The black-billed treehunter is 20 to 20.5 cm long and weighs 39 to 46 g. It is a bulky, dark furnariid with a thrush-like shape. The sexes have the same plumage. Adults of the nominate subspecies have a mostly blackish-brown face with well-defined buff streaks and lores that are grizzled blackish brown and buff. Their crown is blackish brown with narrow buff streaks. Their back is dark brown with buff streaks and their rump dull dark brown that blends to reddish brown uppertail coverts. Their wings are rich dark brown and their tail dark chestnut-brown. Their throat is ochraceous with dark feather borders that give a scaly appearance. Their breast is rufescent-brown with faint pale streaks, their belly a mostly plain duller rufescent brown, and their flanks and undertail coverts darker rufescent-brown. Their iris is brown to dark brown, their bill black, and their legs and feet dark blackish gray to brown. Juveniles have less distinct streaking on the back and throat than adults. Subspecies T. m. striaticeps has a paler (less sooty) crown and back than the nominate, with wider streaks on the back and more rufescent wings.

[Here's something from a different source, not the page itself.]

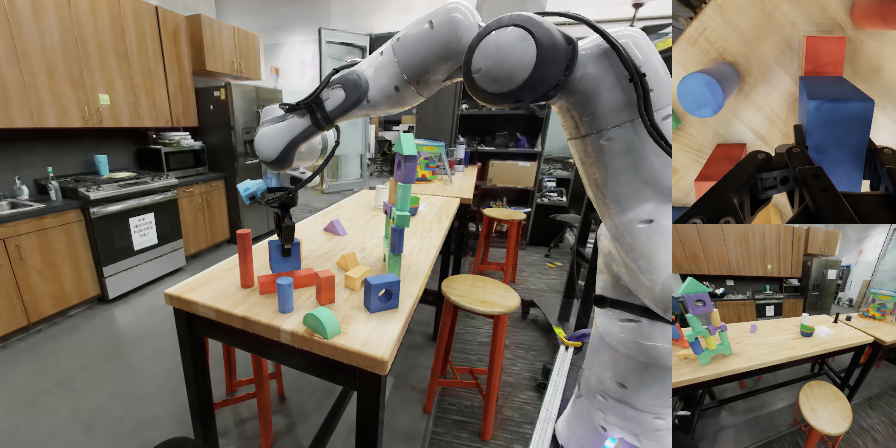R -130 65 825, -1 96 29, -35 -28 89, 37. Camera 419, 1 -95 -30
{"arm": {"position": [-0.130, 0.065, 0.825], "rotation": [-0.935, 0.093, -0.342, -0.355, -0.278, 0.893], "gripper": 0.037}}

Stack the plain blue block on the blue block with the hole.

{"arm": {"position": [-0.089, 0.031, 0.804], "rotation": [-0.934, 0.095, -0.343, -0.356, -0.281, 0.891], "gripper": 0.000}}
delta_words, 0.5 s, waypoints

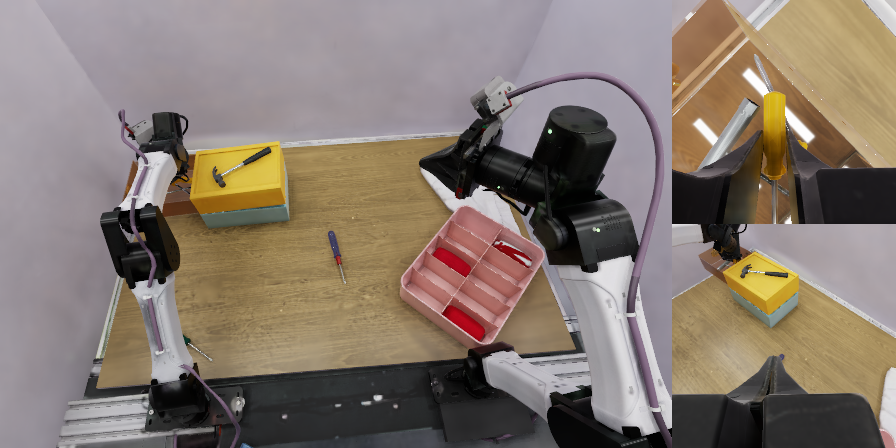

==Distribution and habitat==

The nominate subspecies of the black-billed treehunter has the larger range. It is found on the east slope of the Andes from Sucumbíos Province in northern Ecuador south all the way through Peru to the Department of Puno. Subspecies T. m. striaticeps is found on the eastern slope of Colombia's Eastern Andes south from Boyacá and Casanare departments to near or into northern Ecuador. The species primarily inhabits montane evergreen forest and also occurs in secondary forest and in stunted forest along ridgetops. In elevation it ranges between 1000 and 1800 m in Colombia and 1000 and 1700 m in Ecuador and Peru.

==Behavior==
===Movement===

The black-billed treehunter is a year-round resident throughout its range.

===Feeding===

The black-billed treehunter's diet is mostly arthropods and may also include small vertebrates. It forages in dense undergrowth, usually by itself, and rarely joins mixed-species feeding flocks. It gleans its prey but the substrates from which it does so have not been fully defined.

===Breeding===

The black-billed treehunter's breeding season has not been defined but spans at least from October to April. It is thought to be monogamous. It excavates a tunnel up to 1 m long in an earthen bank with a chamber at the end that it floors with leaf stems and sometimes thin sticks. The one known clutch was of three eggs. The incubation period and time to fledging are not known. Both parents provision nestlings.

===Vocalization===

The black-billed treehunter's song is "an accelerating, then decelerating, slightly descending series of c. 10–13 sharp 'kyip' notes with [a] 'laughing' quality". The notes are sometimes paired.

==Status==

The IUCN has assessed the black-billed treehunter as being of Least Concern. It has a large range, and though its population size is not known it is believed to be stable. No immediate threats have been identified. It is considered uncommon to locally fairly common and occurs in several protected areas.